Outbound-only connectivity. Nobody is opening an inbound port on their production cluster for a vendor dashboard. Any sane fleet tool dials out from the cluster, not the reverse.

What Radar Cloud ships today

Radar Cloud's fleet section answers four of those questions today: Problems, Search, Checks, and Packages.

The views fan out to connected clusters over the tunnel and render progressively. For small fleets that is usually sub-second. For large fleets, expect the first load to take a few seconds as clusters answer.

Two things are still evolving beyond that first set of fleet views:

• Cross-cluster topology is not shipped. Radar topology is per-cluster today. Kubernetes does not have a native multi-cluster service graph, and pretending otherwise produces pretty diagrams that lie.
• Longer Cloud-backed timeline history. Per-cluster timeline lives with the connected Radar instance: memory-backed by default, SQLite-backed if you configure it with a PVC. Cloud-backed retention as a hosted history layer is on the roadmap.

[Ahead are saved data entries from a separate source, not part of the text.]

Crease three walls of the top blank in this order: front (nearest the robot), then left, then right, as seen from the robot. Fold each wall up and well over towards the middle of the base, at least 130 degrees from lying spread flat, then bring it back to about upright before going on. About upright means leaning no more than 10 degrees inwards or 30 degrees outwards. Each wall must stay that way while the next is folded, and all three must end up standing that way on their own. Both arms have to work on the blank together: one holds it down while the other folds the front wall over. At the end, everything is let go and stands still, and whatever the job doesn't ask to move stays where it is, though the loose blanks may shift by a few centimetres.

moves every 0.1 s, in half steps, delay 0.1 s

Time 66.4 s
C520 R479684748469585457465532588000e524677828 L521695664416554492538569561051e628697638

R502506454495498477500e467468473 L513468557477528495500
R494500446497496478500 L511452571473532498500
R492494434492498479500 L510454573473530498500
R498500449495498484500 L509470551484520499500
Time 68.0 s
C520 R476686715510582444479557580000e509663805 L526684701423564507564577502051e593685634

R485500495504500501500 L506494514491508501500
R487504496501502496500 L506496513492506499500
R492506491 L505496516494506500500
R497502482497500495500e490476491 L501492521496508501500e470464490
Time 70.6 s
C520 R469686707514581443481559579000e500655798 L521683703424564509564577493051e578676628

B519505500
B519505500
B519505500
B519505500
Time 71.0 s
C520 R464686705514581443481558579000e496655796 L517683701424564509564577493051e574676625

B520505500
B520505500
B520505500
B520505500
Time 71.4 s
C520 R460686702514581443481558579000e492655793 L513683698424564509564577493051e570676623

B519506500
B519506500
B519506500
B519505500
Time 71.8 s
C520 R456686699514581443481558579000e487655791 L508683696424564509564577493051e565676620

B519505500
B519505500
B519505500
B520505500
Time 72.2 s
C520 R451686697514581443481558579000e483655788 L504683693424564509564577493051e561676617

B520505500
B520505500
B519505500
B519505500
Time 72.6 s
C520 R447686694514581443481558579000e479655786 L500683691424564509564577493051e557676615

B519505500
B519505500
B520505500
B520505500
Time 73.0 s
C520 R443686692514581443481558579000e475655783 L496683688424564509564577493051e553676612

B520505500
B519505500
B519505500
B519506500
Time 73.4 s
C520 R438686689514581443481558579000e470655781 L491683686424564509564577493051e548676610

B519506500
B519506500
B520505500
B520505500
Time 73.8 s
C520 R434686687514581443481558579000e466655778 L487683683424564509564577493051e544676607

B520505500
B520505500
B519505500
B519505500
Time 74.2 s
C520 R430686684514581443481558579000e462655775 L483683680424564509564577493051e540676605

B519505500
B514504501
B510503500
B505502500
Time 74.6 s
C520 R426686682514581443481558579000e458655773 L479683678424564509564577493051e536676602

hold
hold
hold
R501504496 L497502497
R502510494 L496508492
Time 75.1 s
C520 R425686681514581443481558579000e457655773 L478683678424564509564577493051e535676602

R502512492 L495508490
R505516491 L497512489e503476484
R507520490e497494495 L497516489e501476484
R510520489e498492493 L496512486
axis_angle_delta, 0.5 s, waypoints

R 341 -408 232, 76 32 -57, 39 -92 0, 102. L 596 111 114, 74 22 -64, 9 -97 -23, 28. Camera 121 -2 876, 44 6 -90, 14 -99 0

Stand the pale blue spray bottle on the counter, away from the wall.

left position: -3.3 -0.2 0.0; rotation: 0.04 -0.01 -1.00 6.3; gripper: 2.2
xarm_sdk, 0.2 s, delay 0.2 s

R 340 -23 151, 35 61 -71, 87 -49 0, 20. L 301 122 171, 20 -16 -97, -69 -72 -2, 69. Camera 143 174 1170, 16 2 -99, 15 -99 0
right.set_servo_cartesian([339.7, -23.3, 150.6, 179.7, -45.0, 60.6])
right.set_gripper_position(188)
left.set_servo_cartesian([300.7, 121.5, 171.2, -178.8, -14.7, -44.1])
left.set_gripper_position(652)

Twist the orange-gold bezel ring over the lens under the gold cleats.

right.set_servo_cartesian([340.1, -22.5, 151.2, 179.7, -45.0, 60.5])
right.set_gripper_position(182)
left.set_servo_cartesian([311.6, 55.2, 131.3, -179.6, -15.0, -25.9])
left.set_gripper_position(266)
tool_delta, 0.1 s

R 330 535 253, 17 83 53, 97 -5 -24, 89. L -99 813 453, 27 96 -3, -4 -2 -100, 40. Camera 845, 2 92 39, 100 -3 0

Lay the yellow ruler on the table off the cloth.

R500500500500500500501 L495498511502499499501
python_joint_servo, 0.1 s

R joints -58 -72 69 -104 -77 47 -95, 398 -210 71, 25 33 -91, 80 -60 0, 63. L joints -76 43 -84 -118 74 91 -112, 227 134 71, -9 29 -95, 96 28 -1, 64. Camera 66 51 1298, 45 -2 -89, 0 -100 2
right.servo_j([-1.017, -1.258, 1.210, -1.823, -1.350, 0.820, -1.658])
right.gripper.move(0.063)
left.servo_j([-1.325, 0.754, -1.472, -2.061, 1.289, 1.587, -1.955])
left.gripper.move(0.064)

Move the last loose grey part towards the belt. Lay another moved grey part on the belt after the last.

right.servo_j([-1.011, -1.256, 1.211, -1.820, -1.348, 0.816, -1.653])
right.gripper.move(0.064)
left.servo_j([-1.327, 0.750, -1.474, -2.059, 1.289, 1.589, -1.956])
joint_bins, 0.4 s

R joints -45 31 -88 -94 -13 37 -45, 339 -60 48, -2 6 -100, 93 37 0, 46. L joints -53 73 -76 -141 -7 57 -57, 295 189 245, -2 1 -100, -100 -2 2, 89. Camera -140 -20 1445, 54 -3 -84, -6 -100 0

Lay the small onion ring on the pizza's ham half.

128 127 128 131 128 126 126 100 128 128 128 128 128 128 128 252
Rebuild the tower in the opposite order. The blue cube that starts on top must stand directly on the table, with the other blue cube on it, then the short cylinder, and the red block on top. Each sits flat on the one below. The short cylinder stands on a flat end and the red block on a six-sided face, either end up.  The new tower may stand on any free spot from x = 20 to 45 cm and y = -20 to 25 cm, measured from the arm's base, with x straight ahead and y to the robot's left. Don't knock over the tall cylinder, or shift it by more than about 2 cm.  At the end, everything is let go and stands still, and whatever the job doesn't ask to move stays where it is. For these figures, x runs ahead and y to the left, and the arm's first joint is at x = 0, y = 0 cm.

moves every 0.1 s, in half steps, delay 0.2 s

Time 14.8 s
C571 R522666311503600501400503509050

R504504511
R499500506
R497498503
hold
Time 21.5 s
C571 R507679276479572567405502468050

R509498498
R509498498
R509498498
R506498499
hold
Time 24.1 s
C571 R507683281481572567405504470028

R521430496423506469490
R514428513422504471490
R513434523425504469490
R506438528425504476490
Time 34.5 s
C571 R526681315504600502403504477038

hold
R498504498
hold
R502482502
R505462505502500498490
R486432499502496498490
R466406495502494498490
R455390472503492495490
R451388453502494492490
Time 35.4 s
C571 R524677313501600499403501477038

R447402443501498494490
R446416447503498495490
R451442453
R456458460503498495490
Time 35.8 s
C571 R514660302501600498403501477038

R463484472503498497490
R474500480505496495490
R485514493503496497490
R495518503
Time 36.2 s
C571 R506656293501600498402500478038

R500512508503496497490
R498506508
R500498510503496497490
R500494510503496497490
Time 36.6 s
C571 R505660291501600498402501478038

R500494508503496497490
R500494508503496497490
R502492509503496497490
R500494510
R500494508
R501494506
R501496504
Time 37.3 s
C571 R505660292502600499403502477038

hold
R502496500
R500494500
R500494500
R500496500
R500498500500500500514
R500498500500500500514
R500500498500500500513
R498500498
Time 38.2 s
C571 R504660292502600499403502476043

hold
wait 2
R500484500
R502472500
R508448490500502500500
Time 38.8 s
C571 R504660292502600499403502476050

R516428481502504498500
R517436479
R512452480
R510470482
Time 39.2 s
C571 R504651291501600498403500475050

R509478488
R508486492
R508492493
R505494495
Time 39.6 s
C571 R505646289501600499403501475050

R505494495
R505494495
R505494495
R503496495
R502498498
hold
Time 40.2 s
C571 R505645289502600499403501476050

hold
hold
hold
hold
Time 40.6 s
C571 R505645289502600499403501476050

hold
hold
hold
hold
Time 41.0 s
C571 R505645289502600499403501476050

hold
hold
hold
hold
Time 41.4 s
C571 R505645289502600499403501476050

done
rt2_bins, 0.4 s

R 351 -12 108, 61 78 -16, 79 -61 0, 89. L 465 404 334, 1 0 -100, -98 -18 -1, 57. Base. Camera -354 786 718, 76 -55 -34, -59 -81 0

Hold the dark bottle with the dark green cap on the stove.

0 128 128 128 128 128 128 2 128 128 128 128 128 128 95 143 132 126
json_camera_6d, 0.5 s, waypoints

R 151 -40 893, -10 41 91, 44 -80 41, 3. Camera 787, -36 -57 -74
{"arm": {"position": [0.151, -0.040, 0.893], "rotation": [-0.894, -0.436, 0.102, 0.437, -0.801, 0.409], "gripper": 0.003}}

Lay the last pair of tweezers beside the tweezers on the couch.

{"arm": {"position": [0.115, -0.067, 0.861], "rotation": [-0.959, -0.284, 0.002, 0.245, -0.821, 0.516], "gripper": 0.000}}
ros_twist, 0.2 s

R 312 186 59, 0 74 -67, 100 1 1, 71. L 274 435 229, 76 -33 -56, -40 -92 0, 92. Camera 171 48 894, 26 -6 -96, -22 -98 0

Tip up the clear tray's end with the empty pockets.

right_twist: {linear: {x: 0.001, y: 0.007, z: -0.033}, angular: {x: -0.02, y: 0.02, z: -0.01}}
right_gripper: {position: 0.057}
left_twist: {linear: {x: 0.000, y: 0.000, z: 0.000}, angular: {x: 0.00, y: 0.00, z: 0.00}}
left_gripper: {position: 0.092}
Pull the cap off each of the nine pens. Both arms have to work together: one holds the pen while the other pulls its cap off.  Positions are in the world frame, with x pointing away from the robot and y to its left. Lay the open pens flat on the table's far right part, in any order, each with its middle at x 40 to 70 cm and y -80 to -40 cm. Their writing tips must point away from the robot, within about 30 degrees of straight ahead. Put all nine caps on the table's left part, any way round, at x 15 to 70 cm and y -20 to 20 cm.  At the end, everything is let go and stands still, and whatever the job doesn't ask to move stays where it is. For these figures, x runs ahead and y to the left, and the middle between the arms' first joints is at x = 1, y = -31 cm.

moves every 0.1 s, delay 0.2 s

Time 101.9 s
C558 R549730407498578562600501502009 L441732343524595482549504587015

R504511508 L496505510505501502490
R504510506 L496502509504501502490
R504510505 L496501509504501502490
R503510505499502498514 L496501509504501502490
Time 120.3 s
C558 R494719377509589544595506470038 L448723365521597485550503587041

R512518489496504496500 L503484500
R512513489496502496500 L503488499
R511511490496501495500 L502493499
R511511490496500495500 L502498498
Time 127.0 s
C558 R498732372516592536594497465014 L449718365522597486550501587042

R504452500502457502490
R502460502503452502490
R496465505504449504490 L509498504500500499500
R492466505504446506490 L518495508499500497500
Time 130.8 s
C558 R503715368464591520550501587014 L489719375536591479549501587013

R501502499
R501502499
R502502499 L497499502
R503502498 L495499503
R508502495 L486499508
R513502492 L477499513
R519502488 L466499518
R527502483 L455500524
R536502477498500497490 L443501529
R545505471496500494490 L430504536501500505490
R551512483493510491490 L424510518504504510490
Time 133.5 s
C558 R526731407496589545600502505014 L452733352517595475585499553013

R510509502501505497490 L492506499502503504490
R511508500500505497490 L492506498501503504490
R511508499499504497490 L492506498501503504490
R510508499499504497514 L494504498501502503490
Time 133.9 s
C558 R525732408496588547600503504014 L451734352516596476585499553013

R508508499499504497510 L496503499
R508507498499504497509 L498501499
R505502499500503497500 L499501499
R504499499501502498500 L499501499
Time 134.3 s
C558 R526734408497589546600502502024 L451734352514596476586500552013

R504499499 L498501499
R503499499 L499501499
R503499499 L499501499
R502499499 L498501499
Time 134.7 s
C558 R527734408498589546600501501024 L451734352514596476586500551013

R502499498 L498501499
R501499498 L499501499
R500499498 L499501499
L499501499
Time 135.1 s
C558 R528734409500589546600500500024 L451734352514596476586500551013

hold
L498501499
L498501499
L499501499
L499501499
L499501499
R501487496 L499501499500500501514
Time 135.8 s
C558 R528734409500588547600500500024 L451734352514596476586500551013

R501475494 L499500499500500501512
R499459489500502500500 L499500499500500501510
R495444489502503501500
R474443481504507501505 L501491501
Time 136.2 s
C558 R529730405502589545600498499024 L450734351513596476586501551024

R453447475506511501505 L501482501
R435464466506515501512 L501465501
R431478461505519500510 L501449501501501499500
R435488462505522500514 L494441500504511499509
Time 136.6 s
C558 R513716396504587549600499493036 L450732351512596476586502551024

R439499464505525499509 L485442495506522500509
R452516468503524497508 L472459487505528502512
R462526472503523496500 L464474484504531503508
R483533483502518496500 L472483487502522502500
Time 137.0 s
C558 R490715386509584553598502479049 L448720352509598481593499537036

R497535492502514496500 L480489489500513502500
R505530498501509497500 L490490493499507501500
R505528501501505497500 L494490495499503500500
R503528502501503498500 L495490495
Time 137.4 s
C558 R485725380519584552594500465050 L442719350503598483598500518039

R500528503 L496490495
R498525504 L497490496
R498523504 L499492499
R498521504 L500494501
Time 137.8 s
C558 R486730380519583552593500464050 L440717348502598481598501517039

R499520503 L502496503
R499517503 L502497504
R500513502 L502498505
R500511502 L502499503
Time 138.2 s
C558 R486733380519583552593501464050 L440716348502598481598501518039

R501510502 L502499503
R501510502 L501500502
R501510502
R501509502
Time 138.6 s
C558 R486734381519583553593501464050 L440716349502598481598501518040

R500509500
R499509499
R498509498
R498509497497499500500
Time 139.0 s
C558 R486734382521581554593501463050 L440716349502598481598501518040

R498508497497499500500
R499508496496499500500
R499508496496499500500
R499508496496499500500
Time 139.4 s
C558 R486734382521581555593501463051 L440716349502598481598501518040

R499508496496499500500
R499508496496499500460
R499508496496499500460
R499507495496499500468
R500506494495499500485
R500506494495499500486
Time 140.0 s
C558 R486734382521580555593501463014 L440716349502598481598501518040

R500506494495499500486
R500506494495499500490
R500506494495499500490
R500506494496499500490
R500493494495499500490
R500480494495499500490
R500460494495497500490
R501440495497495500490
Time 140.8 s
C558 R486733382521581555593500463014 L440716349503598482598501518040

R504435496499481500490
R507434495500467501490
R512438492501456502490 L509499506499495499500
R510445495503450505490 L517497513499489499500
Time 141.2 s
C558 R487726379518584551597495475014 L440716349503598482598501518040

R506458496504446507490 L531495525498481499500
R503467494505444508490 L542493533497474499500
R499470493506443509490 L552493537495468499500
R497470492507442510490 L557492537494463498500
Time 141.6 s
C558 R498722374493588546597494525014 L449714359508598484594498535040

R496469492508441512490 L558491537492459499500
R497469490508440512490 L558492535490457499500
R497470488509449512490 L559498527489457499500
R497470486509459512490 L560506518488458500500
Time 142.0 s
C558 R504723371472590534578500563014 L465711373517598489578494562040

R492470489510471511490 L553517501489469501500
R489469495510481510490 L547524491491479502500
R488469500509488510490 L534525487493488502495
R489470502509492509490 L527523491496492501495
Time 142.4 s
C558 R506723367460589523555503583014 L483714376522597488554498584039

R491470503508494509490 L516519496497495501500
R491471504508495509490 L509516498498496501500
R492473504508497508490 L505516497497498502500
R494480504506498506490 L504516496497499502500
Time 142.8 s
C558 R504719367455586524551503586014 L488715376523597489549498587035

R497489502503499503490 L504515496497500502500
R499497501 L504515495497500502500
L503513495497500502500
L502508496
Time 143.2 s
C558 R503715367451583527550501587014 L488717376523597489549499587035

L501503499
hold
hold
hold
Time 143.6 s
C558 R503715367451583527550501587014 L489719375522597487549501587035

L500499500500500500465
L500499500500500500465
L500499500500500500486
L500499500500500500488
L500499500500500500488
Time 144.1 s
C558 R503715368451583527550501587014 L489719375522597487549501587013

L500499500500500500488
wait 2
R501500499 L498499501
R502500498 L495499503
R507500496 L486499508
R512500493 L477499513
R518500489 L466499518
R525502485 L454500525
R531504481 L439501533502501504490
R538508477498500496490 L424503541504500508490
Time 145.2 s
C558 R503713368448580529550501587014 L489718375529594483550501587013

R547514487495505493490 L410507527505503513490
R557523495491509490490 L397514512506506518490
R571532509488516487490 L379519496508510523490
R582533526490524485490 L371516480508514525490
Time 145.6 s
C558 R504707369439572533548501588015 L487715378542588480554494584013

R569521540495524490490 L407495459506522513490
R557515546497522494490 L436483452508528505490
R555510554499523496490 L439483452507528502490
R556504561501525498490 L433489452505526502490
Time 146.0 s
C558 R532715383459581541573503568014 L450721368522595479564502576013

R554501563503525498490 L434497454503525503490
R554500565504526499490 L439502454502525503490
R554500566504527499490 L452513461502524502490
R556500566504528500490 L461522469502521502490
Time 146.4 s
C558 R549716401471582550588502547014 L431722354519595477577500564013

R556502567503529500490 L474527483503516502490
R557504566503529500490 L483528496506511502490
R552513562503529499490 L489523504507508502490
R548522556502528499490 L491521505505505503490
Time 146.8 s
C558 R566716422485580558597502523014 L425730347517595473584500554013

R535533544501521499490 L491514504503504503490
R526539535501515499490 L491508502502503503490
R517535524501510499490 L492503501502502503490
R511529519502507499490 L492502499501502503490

That's the honest line. Cloud closes the practical fleet gap for current health, search, audit checks, and package drift, without making the hosted backend the live source of truth for every cluster object.

The access problem

Fleet visibility isn't only a UI problem.

The team needs one enrollment path and one identity model. Otherwise every new engineer gets a zip file of kubeconfigs and a wiki page nobody trusts.

Radar Cloud handles that through org membership, SSO, roles, and Kubernetes impersonation. Cloud decides who the user is. Kubernetes still decides what they can do in each cluster.

That lets a platform team connect clusters once and manage humans centrally, without replacing Kubernetes RBAC.

The honest state

If what you need is one team URL that tells you where the problems are, where a resource lives, which checks are failing, and which packages are drifting - that is exactly the product.

If you need a perfect service graph across meshes, regions, and DNS conventions, that is still hard. We're not pretending we shipped it.

In the meantime, if this post describes your week, you're not alone. The tooling gap is real. Recognizing it is the first step toward not papering over it with another wall of shell aliases.